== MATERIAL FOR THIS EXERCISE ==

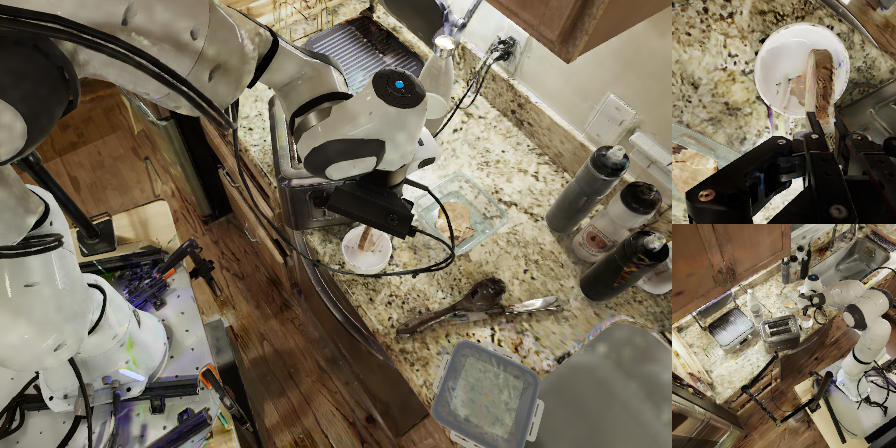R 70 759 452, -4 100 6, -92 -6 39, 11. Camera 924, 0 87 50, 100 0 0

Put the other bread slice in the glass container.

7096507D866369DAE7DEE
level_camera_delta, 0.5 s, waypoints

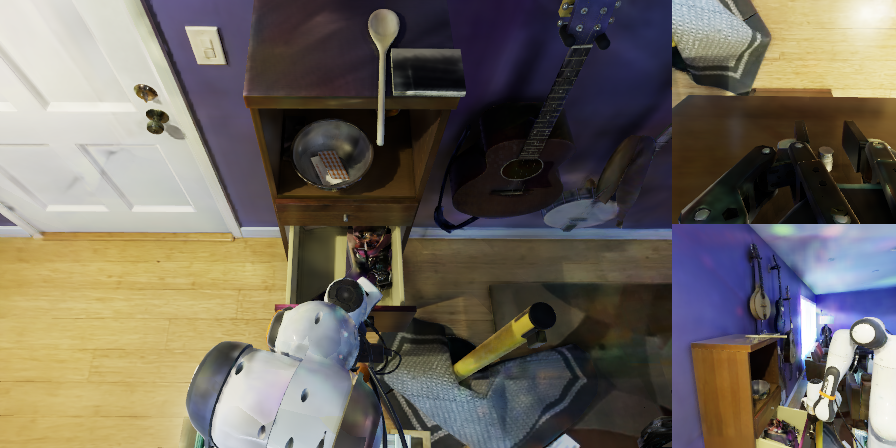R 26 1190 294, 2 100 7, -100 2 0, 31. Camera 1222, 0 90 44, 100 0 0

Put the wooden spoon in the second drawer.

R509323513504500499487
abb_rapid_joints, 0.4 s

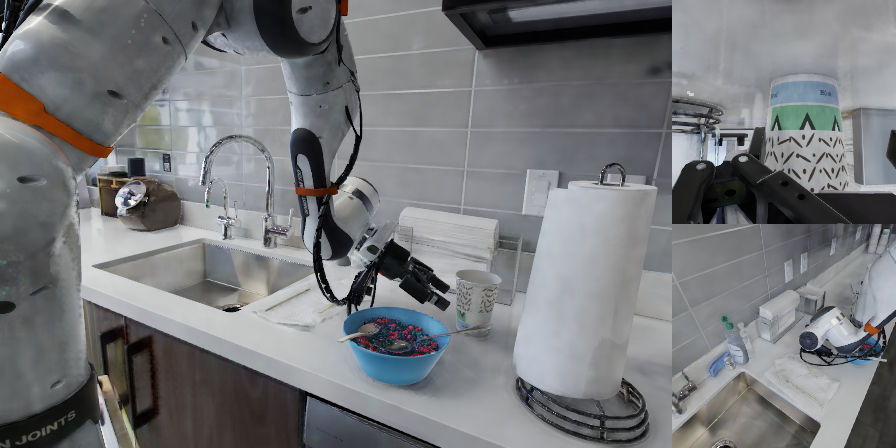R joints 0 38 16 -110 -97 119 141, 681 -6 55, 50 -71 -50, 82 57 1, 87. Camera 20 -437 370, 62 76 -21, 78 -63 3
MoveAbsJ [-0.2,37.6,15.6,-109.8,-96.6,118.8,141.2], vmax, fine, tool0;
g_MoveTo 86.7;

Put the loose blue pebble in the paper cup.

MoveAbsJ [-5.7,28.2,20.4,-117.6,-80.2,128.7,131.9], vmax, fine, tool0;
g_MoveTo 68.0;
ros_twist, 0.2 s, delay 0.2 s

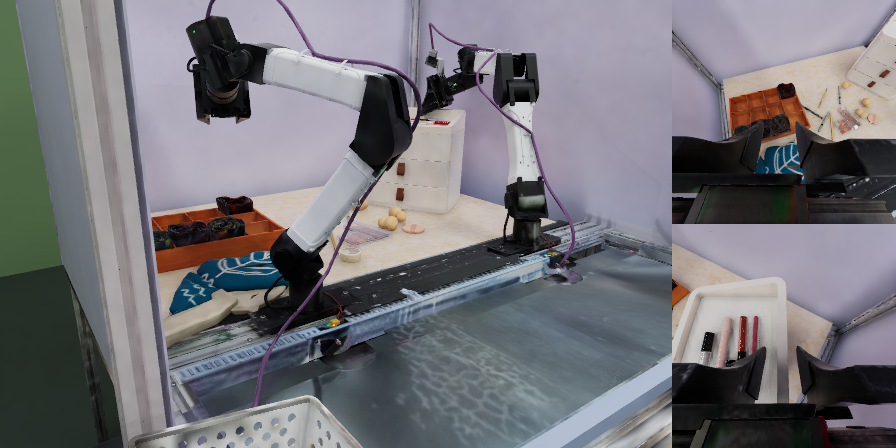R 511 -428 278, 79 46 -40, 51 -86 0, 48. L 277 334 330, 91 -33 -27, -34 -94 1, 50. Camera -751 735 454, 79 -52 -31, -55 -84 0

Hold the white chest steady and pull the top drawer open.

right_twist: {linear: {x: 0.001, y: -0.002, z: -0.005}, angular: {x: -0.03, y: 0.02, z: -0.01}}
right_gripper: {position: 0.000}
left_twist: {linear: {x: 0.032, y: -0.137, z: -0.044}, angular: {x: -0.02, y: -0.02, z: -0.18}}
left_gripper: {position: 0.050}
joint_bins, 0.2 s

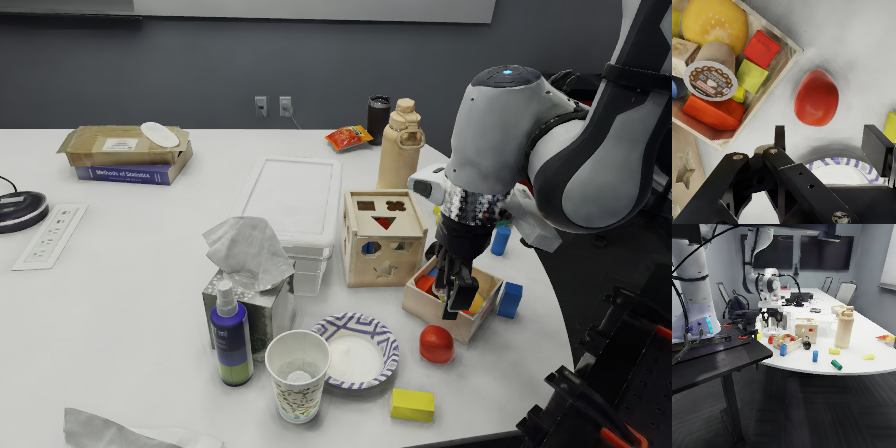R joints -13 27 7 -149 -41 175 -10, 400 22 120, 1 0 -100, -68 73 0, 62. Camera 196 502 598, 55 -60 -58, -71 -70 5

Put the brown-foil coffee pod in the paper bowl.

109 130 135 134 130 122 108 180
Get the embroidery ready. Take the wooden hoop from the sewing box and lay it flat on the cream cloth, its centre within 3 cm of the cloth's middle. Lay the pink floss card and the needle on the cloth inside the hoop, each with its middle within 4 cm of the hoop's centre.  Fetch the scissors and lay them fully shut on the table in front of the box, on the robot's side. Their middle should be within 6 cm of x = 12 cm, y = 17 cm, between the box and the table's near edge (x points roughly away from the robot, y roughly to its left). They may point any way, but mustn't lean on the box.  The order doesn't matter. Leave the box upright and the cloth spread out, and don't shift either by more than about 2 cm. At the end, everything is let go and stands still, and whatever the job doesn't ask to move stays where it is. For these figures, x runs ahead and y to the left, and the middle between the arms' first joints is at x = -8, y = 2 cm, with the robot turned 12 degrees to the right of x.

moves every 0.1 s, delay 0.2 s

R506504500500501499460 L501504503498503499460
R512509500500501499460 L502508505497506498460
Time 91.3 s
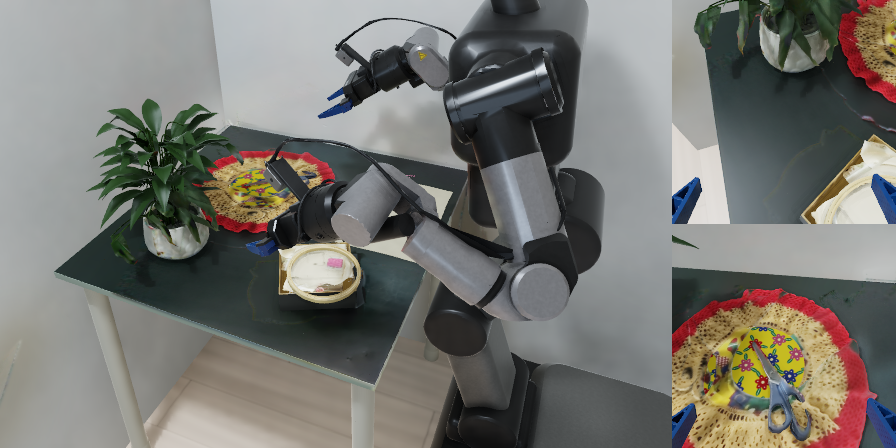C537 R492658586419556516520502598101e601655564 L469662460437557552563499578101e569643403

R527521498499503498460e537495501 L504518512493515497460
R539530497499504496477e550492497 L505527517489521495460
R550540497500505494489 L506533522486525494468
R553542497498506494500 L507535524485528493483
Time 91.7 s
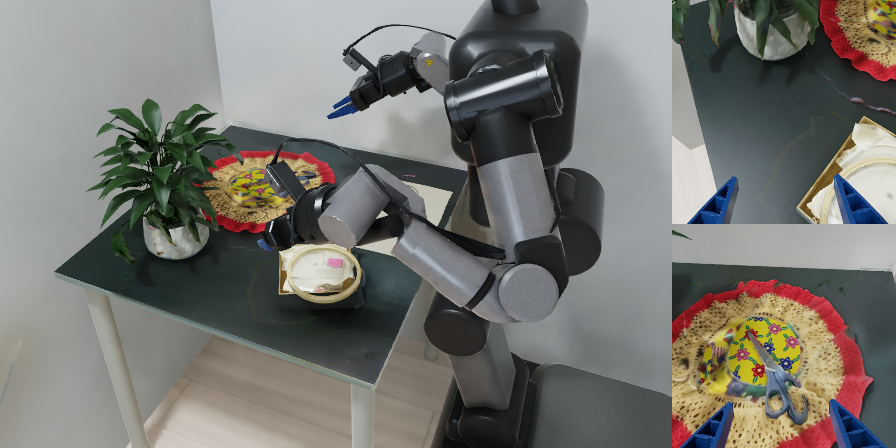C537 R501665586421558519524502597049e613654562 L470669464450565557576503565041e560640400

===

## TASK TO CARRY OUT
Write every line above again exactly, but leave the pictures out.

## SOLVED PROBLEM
R 70 759 452, -4 100 6, -92 -6 39, 11. Camera 924, 0 87 50, 100 0 0

Put the other bread slice in the glass container.

7096507D866369DAE7DEE
level_camera_delta, 0.5 s, waypoints

R 26 1190 294, 2 100 7, -100 2 0, 31. Camera 1222, 0 90 44, 100 0 0

Put the wooden spoon in the second drawer.

R509323513504500499487
abb_rapid_joints, 0.4 s

R joints 0 38 16 -110 -97 119 141, 681 -6 55, 50 -71 -50, 82 57 1, 87. Camera 20 -437 370, 62 76 -21, 78 -63 3
MoveAbsJ [-0.2,37.6,15.6,-109.8,-96.6,118.8,141.2], vmax, fine, tool0;
g_MoveTo 86.7;

Put the loose blue pebble in the paper cup.

MoveAbsJ [-5.7,28.2,20.4,-117.6,-80.2,128.7,131.9], vmax, fine, tool0;
g_MoveTo 68.0;
ros_twist, 0.2 s, delay 0.2 s

R 511 -428 278, 79 46 -40, 51 -86 0, 48. L 277 334 330, 91 -33 -27, -34 -94 1, 50. Camera -751 735 454, 79 -52 -31, -55 -84 0

Hold the white chest steady and pull the top drawer open.

right_twist: {linear: {x: 0.001, y: -0.002, z: -0.005}, angular: {x: -0.03, y: 0.02, z: -0.01}}
right_gripper: {position: 0.000}
left_twist: {linear: {x: 0.032, y: -0.137, z: -0.044}, angular: {x: -0.02, y: -0.02, z: -0.18}}
left_gripper: {position: 0.050}
joint_bins, 0.2 s

R joints -13 27 7 -149 -41 175 -10, 400 22 120, 1 0 -100, -68 73 0, 62. Camera 196 502 598, 55 -60 -58, -71 -70 5

Put the brown-foil coffee pod in the paper bowl.

109 130 135 134 130 122 108 180
Get the embroidery ready. Take the wooden hoop from the sewing box and lay it flat on the cream cloth, its centre within 3 cm of the cloth's middle. Lay the pink floss card and the needle on the cloth inside the hoop, each with its middle within 4 cm of the hoop's centre.  Fetch the scissors and lay them fully shut on the table in front of the box, on the robot's side. Their middle should be within 6 cm of x = 12 cm, y = 17 cm, between the box and the table's near edge (x points roughly away from the robot, y roughly to its left). They may point any way, but mustn't lean on the box.  The order doesn't matter. Leave the box upright and the cloth spread out, and don't shift either by more than about 2 cm. At the end, everything is let go and stands still, and whatever the job doesn't ask to move stays where it is. For these figures, x runs ahead and y to the left, and the middle between the arms' first joints is at x = -8, y = 2 cm, with the robot turned 12 degrees to the right of x.

moves every 0.1 s, delay 0.2 s

R506504500500501499460 L501504503498503499460
R512509500500501499460 L502508505497506498460
Time 91.3 s
C537 R492658586419556516520502598101e601655564 L469662460437557552563499578101e569643403

R527521498499503498460e537495501 L504518512493515497460
R539530497499504496477e550492497 L505527517489521495460
R550540497500505494489 L506533522486525494468
R553542497498506494500 L507535524485528493483
Time 91.7 s
C537 R501665586421558519524502597049e613654562 L470669464450565557576503565041e560640400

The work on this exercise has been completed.